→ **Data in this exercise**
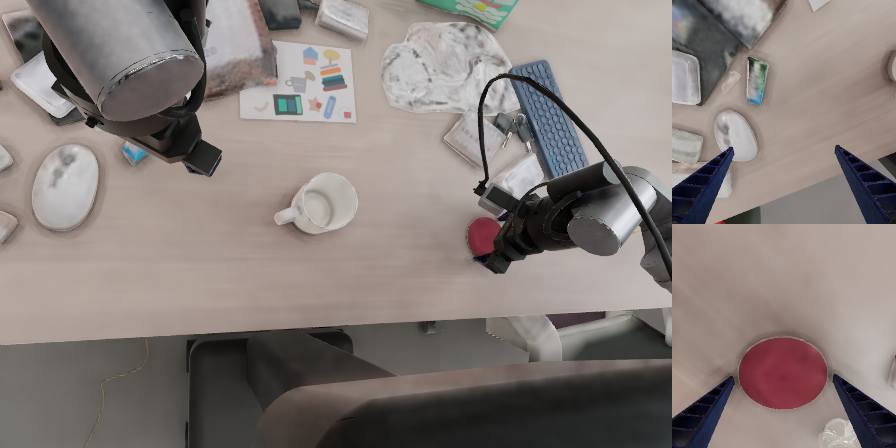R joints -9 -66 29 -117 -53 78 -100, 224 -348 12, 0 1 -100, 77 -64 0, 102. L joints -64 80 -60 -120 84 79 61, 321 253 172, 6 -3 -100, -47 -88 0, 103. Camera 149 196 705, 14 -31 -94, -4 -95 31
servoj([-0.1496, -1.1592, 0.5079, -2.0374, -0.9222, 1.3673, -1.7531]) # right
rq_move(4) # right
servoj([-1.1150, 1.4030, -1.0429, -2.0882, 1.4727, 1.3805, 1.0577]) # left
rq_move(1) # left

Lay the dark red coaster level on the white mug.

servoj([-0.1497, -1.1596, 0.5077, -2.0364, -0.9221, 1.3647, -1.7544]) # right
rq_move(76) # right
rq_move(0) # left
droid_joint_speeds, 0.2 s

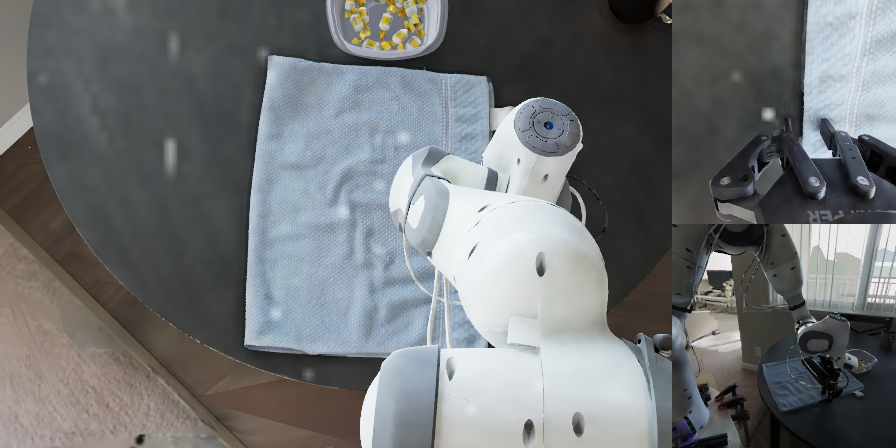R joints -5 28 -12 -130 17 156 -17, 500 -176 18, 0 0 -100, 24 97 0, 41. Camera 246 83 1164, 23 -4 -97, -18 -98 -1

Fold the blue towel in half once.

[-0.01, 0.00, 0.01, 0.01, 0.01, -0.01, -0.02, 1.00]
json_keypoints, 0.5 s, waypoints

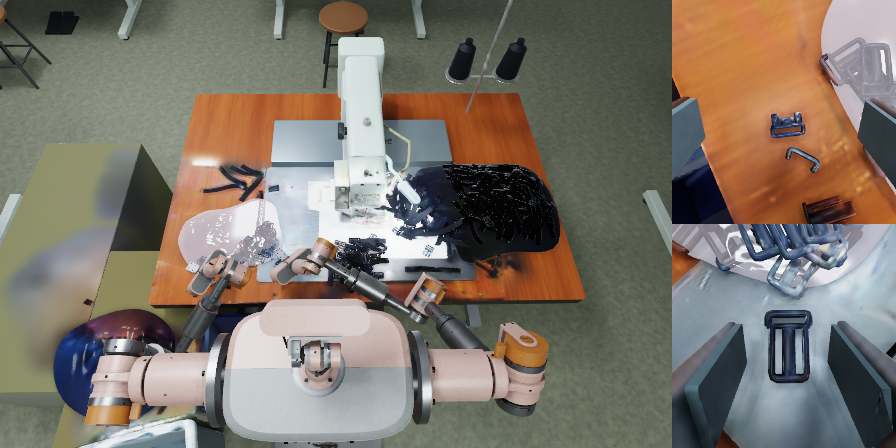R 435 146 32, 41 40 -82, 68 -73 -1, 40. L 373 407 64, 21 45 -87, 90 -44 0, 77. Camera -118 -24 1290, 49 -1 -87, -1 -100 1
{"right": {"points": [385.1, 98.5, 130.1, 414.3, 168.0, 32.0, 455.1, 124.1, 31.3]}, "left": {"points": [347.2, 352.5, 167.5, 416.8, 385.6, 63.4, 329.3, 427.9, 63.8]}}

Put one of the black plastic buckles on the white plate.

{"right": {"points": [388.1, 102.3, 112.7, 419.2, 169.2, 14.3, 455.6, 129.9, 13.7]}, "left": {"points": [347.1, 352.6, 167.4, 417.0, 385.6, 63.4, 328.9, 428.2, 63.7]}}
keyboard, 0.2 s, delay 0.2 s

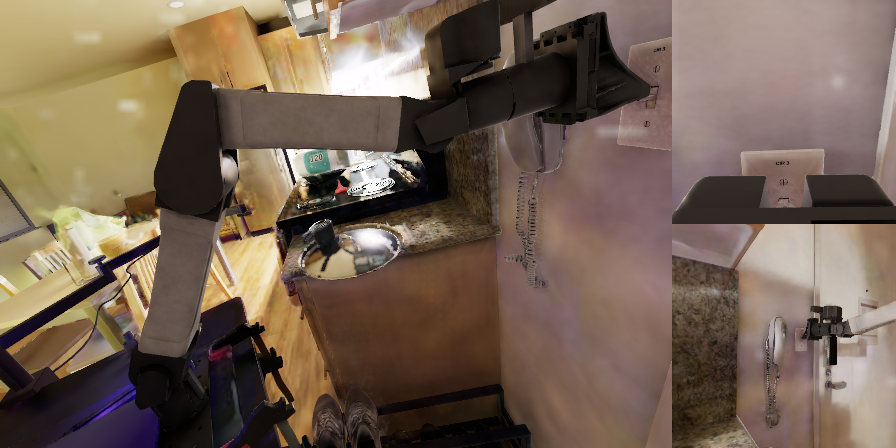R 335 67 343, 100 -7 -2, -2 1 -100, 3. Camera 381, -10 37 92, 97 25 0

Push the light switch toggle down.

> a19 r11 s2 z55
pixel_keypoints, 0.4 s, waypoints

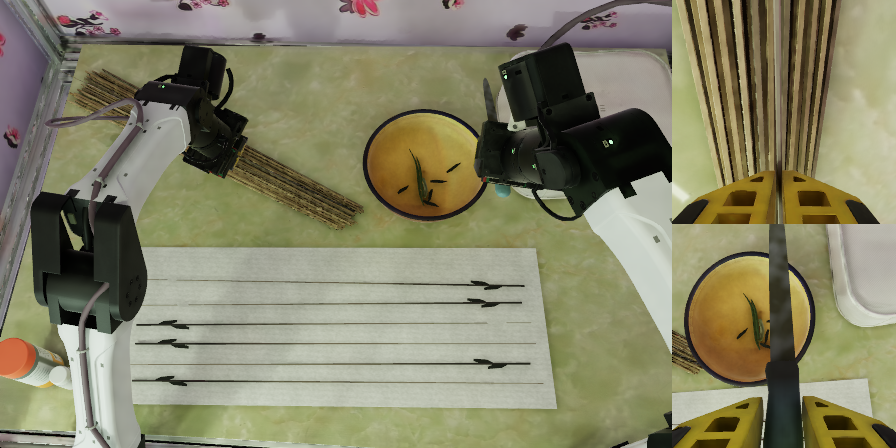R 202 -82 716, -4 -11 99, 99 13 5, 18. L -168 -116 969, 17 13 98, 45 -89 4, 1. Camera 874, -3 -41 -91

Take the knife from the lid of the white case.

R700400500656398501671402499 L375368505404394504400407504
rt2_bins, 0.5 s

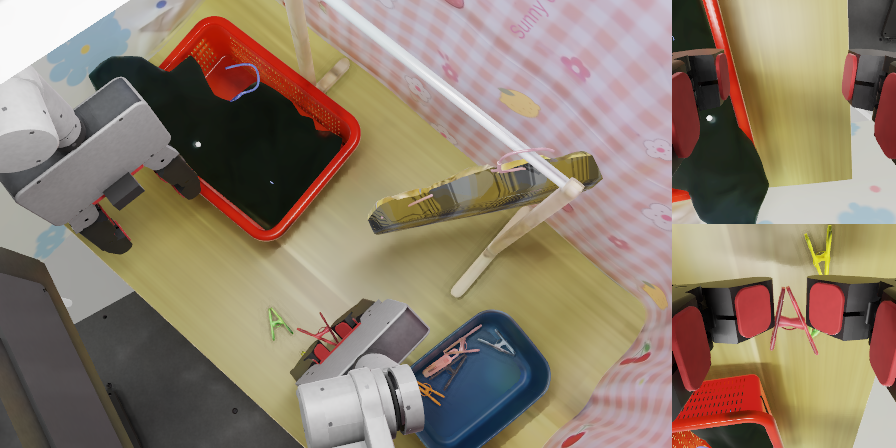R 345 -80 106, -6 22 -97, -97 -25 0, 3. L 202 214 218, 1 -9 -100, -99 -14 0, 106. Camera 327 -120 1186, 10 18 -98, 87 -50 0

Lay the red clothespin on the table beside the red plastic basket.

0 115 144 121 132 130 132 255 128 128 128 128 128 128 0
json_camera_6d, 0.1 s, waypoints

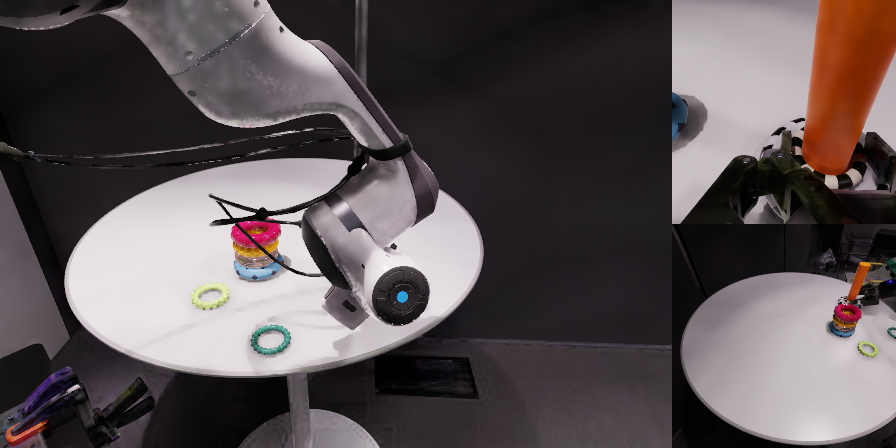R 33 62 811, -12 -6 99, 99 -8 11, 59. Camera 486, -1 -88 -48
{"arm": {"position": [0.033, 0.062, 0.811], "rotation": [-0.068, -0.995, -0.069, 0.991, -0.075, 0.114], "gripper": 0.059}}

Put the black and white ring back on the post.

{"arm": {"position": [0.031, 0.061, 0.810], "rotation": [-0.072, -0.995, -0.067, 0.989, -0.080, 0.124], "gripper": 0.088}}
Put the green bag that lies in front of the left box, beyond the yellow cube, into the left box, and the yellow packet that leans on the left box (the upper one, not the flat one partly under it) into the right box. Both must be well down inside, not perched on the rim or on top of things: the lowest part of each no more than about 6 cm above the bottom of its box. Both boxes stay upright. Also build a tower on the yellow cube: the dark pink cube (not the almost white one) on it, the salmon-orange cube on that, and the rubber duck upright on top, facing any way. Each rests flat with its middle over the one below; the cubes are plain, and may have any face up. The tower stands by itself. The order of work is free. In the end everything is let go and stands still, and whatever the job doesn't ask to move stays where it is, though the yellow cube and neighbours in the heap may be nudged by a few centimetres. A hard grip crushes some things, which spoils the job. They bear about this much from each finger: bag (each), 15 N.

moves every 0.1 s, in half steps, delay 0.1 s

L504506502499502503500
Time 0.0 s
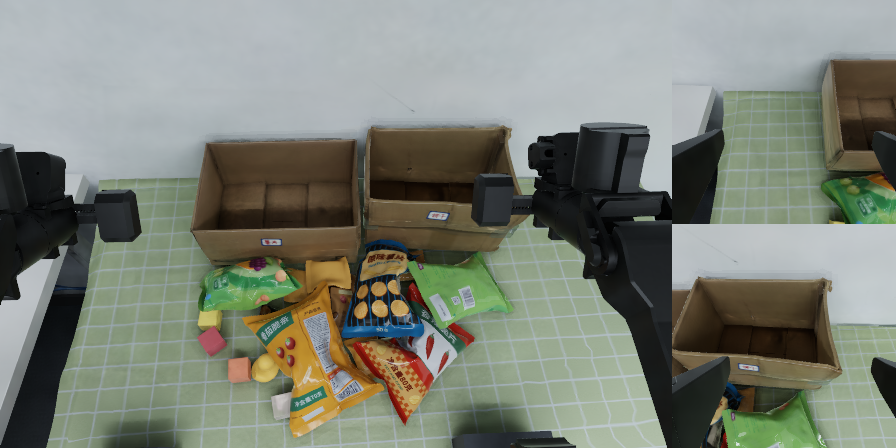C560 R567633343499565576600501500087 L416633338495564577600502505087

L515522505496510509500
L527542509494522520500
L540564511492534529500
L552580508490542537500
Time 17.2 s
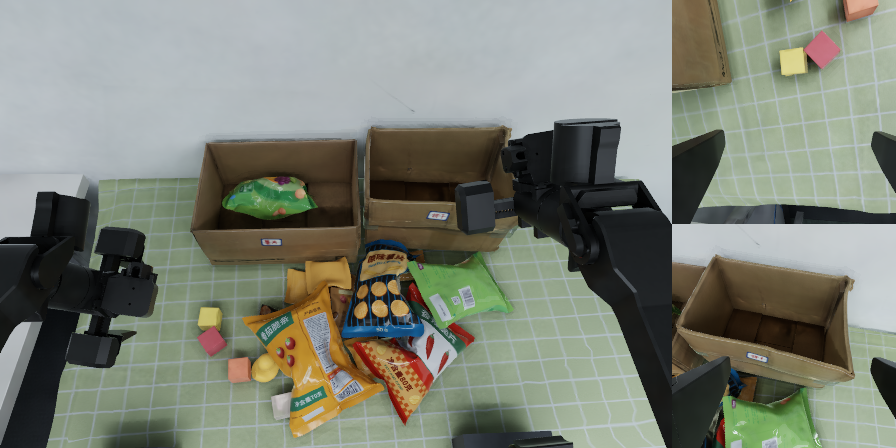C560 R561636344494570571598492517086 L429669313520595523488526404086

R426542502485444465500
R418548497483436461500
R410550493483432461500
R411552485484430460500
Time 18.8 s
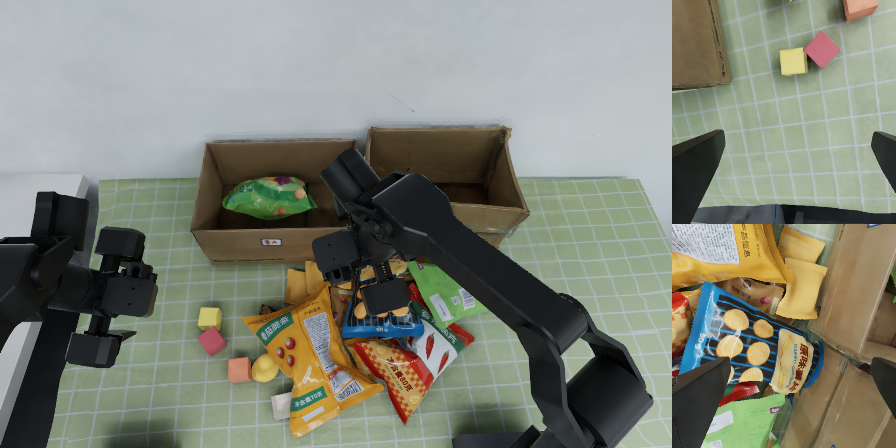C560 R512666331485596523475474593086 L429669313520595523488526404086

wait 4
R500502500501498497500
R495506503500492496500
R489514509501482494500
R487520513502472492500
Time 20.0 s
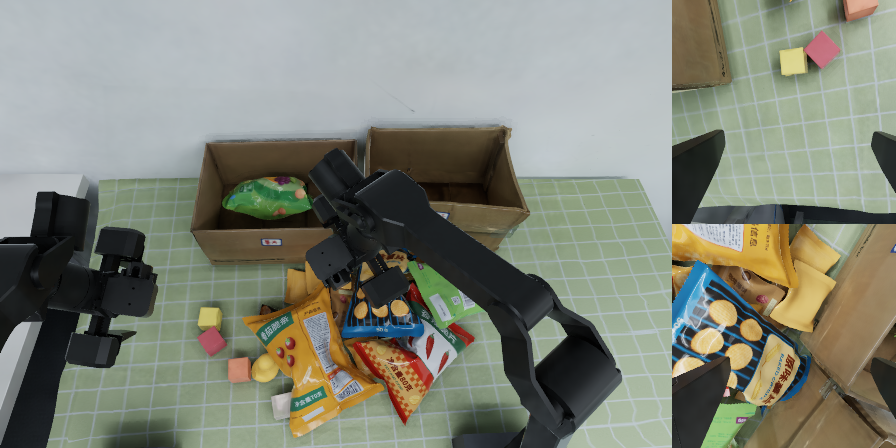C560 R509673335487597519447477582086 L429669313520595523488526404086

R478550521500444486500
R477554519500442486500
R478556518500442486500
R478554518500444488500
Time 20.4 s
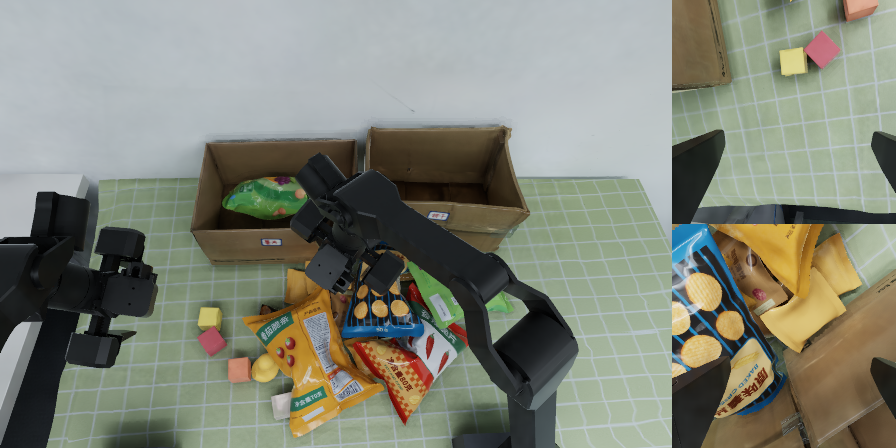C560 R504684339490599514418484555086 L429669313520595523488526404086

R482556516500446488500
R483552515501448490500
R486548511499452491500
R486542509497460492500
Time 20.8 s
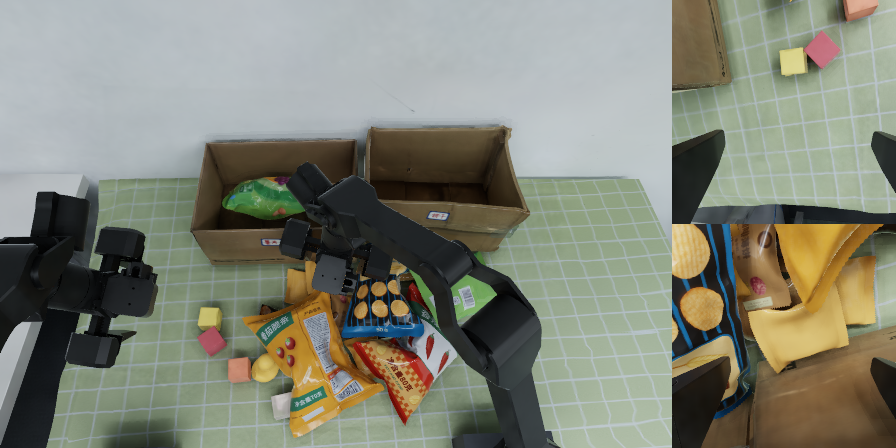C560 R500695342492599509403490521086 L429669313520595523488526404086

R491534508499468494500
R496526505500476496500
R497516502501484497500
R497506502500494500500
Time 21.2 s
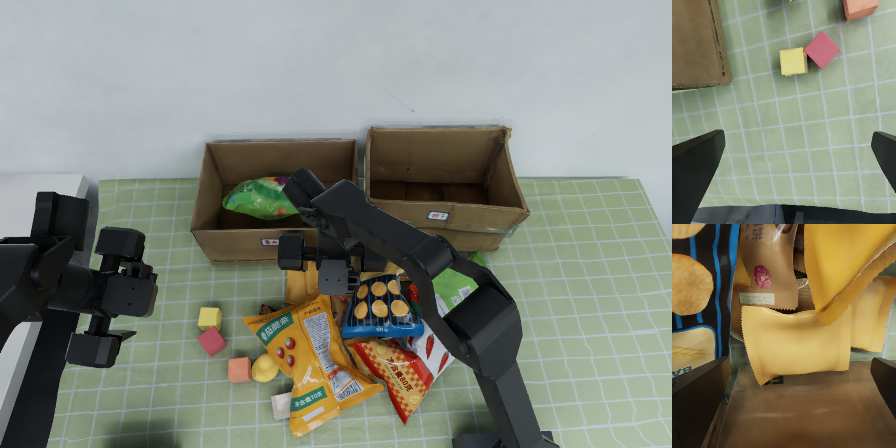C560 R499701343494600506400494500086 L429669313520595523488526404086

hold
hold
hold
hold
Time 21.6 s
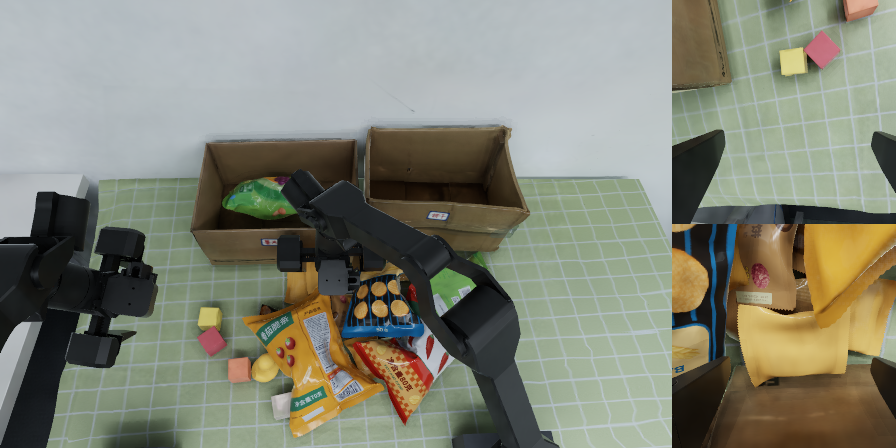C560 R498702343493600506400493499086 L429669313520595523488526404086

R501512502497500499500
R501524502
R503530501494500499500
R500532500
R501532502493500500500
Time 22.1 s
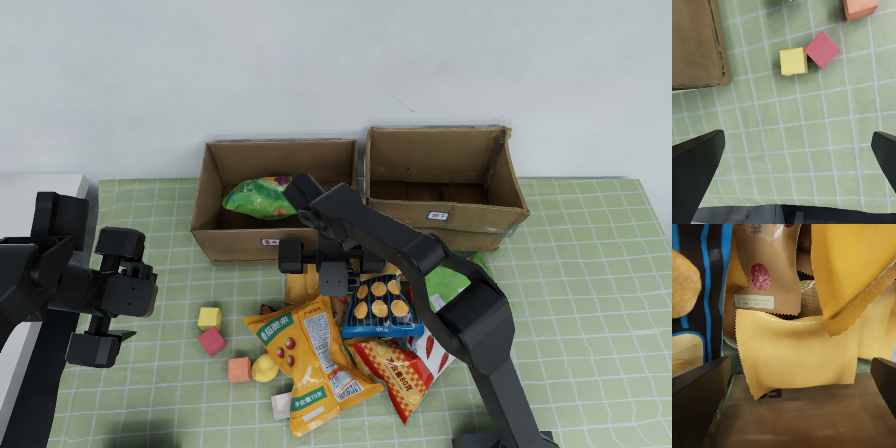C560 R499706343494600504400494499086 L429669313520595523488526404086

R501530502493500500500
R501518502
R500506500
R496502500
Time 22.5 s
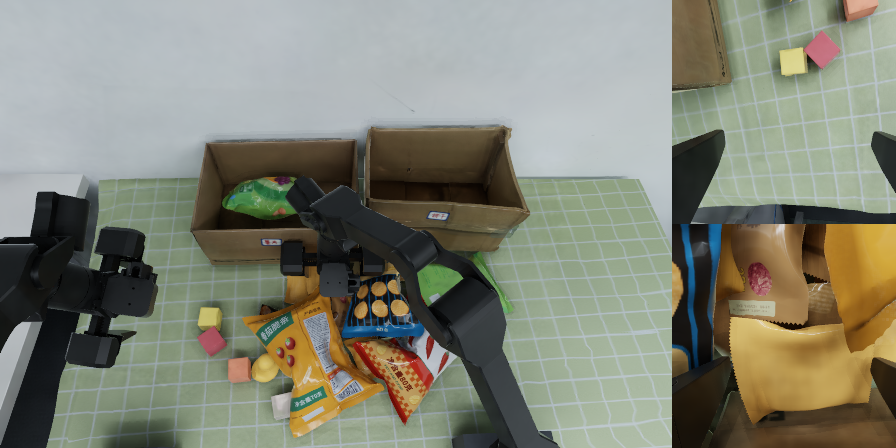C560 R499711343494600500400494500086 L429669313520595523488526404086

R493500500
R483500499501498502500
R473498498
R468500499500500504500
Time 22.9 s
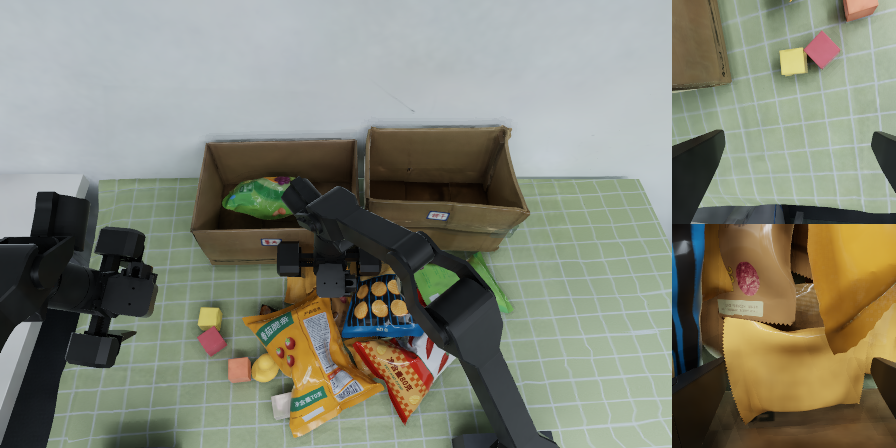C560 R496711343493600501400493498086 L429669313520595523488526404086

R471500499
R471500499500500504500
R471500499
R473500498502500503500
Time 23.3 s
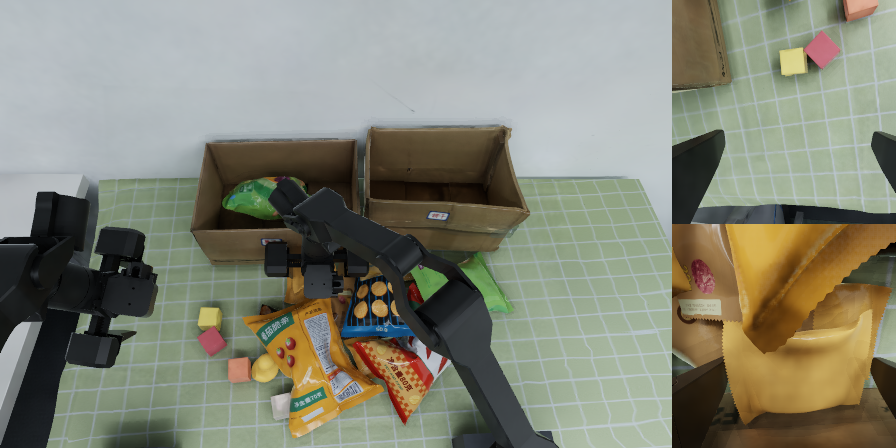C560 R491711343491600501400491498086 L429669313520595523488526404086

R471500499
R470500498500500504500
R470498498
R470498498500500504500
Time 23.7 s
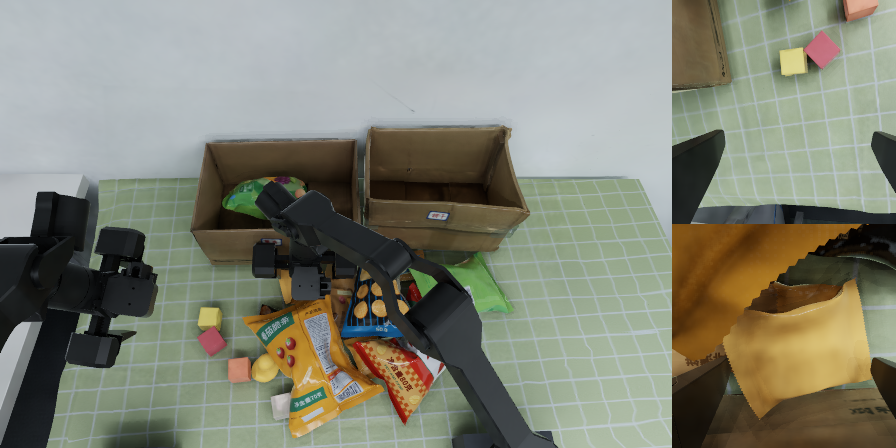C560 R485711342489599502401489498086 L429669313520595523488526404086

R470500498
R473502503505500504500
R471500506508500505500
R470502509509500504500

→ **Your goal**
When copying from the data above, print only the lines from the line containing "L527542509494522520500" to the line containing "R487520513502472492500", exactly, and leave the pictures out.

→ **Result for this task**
L527542509494522520500
L540564511492534529500
L552580508490542537500
Time 17.2 s
C560 R561636344494570571598492517086 L429669313520595523488526404086

R426542502485444465500
R418548497483436461500
R410550493483432461500
R411552485484430460500
Time 18.8 s
C560 R512666331485596523475474593086 L429669313520595523488526404086

wait 4
R500502500501498497500
R495506503500492496500
R489514509501482494500
R487520513502472492500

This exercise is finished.